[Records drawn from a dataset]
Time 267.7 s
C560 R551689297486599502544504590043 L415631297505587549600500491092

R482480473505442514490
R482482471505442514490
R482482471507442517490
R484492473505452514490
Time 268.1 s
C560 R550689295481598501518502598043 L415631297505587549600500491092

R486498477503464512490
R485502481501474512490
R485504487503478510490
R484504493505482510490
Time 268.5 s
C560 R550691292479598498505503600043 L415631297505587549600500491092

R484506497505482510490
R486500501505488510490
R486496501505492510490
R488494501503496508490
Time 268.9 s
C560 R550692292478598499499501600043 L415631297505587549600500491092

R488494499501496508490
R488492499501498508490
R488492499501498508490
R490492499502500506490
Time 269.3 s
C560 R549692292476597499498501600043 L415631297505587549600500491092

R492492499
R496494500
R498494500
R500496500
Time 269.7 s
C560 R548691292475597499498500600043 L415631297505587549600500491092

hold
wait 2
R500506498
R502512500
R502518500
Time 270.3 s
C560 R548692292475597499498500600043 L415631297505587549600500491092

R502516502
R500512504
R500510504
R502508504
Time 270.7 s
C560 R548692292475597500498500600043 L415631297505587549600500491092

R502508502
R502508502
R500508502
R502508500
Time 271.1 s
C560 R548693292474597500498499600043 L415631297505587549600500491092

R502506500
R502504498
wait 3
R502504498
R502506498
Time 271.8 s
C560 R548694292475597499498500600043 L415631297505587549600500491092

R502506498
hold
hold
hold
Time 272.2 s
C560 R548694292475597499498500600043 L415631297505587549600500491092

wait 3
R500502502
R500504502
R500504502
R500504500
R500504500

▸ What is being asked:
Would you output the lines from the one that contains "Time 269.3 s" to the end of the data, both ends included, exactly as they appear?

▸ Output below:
Time 269.3 s
C560 R549692292476597499498501600043 L415631297505587549600500491092

R492492499
R496494500
R498494500
R500496500
Time 269.7 s
C560 R548691292475597499498500600043 L415631297505587549600500491092

hold
wait 2
R500506498
R502512500
R502518500
Time 270.3 s
C560 R548692292475597499498500600043 L415631297505587549600500491092

R502516502
R500512504
R500510504
R502508504
Time 270.7 s
C560 R548692292475597500498500600043 L415631297505587549600500491092

R502508502
R502508502
R500508502
R502508500
Time 271.1 s
C560 R548693292474597500498499600043 L415631297505587549600500491092

R502506500
R502504498
wait 3
R502504498
R502506498
Time 271.8 s
C560 R548694292475597499498500600043 L415631297505587549600500491092

R502506498
hold
hold
hold
Time 272.2 s
C560 R548694292475597499498500600043 L415631297505587549600500491092

wait 3
R500502502
R500504502
R500504502
R500504500
R500504500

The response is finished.